Friday, 7 August 2020

Expressway Regex

 Credits for this article goes to https://www.collabarchitects.co/

 Test your Regex at https://regex101.com/

 

Example 1: Match a specific URI

 

.*@example.webex.com

 

We often use a regex like the one above to route calls to a specific URI.  In this case, we're matching anything with the domain example.webex.com.  Here's how we did it:

 

. matches any single character

 

* matches the character proceeding it zero or more times 

 

Thus .* would match any single character zero or more times

 

Add the domain @example.webex.com as a qualifier to only match the characters proceeding that specific domain.

 

Make sense?  Let's use an example:

 

jonathan@example.webex.com is a MATCH

 

jonathan123@example.webex.com is a MATCH

 

jonathan@acme.webex.com is NOT A MATCH, we are only matching URIs with the specific domain example.webex.com

 

Pretty simple, right?

 

Example 2: Match all URIs EXCEPT a specific URI

 

(?!.*@example\.com*$).*

 

This regex is often used to match all domains that are not the local domain (i.e. external domains).  In the above example, we're matching everything except example.com.  Here's how we did it:

 

( ) nests characters for grouping

 

.* matches all characters (remember our previous example?)

 

Thus, the regex reads: check the expression in the ( ) and otherwise match everything .* 

 

Do you understand thus far?  If not, go back to our first example.

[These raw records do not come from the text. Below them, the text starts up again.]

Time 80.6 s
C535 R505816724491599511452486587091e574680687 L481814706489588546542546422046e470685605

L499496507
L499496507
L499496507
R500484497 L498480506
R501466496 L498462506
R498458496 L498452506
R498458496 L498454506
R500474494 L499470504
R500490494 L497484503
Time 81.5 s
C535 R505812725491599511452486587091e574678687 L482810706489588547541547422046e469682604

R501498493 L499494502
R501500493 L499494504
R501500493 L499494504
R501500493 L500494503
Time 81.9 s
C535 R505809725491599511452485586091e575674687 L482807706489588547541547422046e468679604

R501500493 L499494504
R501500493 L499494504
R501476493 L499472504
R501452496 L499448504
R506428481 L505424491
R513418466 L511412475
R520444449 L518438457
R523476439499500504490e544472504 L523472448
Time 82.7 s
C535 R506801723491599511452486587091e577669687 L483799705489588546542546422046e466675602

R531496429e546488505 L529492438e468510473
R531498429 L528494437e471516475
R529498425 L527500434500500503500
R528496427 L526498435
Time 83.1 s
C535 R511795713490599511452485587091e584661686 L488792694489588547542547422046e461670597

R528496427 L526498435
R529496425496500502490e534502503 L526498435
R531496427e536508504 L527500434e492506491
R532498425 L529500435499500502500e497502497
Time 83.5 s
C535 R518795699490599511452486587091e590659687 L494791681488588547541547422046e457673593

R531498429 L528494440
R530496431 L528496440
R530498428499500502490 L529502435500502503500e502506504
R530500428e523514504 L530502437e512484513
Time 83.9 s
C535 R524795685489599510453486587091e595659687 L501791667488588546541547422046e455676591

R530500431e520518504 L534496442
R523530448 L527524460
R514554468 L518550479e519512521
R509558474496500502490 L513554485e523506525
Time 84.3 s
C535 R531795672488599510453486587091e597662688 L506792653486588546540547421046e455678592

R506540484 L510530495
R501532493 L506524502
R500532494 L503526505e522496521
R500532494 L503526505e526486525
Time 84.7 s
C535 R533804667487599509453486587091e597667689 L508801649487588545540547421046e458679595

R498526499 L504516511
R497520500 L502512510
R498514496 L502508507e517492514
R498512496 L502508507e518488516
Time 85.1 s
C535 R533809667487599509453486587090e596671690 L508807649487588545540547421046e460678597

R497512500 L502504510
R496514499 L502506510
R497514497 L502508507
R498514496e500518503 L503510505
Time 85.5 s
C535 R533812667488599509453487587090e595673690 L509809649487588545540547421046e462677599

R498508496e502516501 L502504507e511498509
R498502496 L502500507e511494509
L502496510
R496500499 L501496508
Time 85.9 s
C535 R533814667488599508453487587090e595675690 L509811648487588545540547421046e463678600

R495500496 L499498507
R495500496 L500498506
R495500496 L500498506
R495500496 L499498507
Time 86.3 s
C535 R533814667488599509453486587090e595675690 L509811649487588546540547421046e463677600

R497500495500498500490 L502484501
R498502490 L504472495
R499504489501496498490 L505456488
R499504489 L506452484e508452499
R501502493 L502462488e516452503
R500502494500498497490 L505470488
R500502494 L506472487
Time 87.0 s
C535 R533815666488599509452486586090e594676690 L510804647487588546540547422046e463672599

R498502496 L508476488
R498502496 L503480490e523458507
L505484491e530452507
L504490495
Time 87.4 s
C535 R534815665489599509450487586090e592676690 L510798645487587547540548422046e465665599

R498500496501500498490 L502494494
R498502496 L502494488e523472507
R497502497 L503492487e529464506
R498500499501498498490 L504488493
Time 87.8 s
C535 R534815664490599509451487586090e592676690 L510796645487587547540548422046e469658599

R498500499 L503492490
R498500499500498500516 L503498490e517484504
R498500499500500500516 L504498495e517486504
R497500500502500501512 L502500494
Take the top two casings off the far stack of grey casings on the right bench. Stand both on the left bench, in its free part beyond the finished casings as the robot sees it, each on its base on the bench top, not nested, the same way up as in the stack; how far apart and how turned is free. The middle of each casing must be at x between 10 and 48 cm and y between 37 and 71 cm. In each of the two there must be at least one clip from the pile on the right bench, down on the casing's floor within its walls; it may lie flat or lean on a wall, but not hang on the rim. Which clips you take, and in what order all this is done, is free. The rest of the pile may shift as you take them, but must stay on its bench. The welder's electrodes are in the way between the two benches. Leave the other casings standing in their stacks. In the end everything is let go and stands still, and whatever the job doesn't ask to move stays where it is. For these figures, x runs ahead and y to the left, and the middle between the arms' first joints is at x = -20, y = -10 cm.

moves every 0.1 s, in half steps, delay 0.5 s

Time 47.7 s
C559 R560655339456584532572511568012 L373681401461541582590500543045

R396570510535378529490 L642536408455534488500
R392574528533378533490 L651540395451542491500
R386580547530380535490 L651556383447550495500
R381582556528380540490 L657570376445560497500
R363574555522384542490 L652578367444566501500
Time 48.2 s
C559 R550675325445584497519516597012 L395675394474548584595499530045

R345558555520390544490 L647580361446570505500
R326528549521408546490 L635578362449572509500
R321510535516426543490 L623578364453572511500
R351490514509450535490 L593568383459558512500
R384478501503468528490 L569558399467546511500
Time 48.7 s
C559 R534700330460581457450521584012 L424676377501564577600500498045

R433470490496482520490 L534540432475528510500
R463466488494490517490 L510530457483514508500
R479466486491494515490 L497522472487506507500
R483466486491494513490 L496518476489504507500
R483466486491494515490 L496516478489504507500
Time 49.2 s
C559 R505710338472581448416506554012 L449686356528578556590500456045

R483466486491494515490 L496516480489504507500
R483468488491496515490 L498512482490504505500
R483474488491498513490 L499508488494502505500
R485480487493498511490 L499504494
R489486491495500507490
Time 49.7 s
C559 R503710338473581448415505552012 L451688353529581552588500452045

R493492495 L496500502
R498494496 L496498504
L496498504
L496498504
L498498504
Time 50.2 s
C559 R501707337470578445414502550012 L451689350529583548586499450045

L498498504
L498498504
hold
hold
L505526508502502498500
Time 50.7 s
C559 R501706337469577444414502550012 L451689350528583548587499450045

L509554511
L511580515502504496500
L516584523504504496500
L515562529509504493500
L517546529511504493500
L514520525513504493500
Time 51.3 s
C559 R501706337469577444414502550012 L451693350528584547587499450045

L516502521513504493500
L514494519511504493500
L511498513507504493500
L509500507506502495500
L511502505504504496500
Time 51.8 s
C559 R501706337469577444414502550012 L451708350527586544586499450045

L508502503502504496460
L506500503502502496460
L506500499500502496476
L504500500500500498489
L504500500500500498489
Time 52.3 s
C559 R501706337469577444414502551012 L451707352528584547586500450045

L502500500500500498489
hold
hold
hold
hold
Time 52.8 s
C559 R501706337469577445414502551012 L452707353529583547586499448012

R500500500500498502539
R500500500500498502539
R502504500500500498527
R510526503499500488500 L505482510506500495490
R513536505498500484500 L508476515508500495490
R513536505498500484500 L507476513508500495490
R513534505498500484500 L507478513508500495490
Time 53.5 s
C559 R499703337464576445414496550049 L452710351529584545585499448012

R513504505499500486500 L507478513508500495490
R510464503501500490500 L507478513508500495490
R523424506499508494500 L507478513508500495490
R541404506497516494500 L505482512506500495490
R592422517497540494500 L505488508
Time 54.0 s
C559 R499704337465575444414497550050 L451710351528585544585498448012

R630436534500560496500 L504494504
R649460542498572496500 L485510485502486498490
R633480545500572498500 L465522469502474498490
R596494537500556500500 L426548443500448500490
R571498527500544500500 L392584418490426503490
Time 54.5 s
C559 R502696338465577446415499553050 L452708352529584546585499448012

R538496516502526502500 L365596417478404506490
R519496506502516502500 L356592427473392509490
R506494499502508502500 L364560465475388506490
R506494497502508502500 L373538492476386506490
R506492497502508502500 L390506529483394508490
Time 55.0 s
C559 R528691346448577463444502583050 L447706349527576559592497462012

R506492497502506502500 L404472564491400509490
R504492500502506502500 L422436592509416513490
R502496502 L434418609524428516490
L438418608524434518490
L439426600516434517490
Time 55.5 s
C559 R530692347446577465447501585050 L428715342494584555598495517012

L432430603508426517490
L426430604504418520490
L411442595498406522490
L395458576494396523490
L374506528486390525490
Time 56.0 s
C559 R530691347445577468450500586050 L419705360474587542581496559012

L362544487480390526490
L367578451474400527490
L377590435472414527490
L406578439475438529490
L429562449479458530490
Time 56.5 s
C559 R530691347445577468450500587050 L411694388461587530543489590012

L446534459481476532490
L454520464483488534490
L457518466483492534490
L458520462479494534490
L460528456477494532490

Now comes the interesting part:

 

?  matches zero or one occurrence of a pattern; thus ba?b matches bb and bab, but not baab

 

?! is an advanced regex called a lookaround.  More importantly, it's a negative lookahead.  Negative lookaheads require that a specific pattern NOT be met in the expression to the right.  In this case, we require example.com to not be in the expression for a match.

 

\ is an escape for a special character.  In our example, we want . in .com to be matched and thus need to use the \ 

 

* matches the character proceeding it zero or more times

 

$ matches the character or null string at the end of an input string; thus 123$ matches 0123, but not 1234

 

Thus, the regex ?!.*@example\.com*$ is read: exclude any expression matching .*@example.com

 

Let's put it all together: (?!.*@example\.com*$).* should be read: exclude any URI with the domain example.com but match all other URIs

 

Make sense?  Let's use an example:

 

jonathan@example.com is NOT A MATCH

 

jonathan123@example.com is NOT A MATCH

 

jonathan@acme.com is a MATCH

 

That one was a bit tougher, lookarounds are not for the faint of heart.  Grab a cup of coffee, let's start looking at using regex replacement strings.

Example 2: Use Replace

 

The Replace function in Expressway transforms is exceedingly useful when you need to modify an inbound URI or set of digits.  For example, we often want Expressway registered endpoints to dial a 5 digit internal numbers and route to CUCM.  To properly route, we need to take the 5 digit sting and convert to a URI.  Here's how we did it:

 

Match Pattern String: \d{5}

Behavior: Replace

Replacement String: \1@example.com

 

\d matches any single digit.  The {5} modifies the meaning to match any set of 5 digits.  Thus, 12345 matches but 123456 does not.

 

\1 matches the same text as was most recently matched.  In our case, it matches the same 5 digits that were matched in the first string.

 

Thus, the regex: \d{5} replace \1@example.com should be read; match any five digits and add example.com to the domain.

 

Make sense?  Let's use an example:

 

55555 is a MATCH which outputs 55555@example.com

 

666666 is NOT A MATCH

 

jonathan@example.com is NOT A MATCH

 

 

How about another example?  Here we want to match any 10 digit number dialed, excluding a number starting with 0, and add a domain to convert a digit string into a URI.  This would allow a video endpoint to dial a 10-digit PSTN number.

 

Match Pattern String: ([^0]*)

Behavior: Replace

Replacement String: \10@example.com

 

Let's start with the matching pattern string: ([^0]*)

 

( ) nests characters for grouping

 

[ ] match characters or a range of characters separated by a hyphen.  Thus, [1-9] matches 1,2,3 but not 0

 

^ matches the character or null string at the beginning of an input string.  Thus, ^123 matches 1234 but not 01234

 

Thus, the regex ([^0]*)​ is read: exclude any expression starting with 0 but match everything else.

 

Now, time for the replacement string: \10@example.com

 

\ when used in a replacements string, matches the number of characters following the backslash

 

Let's put it all together: ([^0]*) Replace \10@example.com should be read: match any expression not starting with 0 and create a URI with the first 10 digits and example.com as the domain.

 

Make sense?  Let's use an example:

 

8162223333 is a MATCH which outputs 8162223333@example.com

 

081622333 is NOT A MATCH

 

jonathan@example.com is NOT A MATCH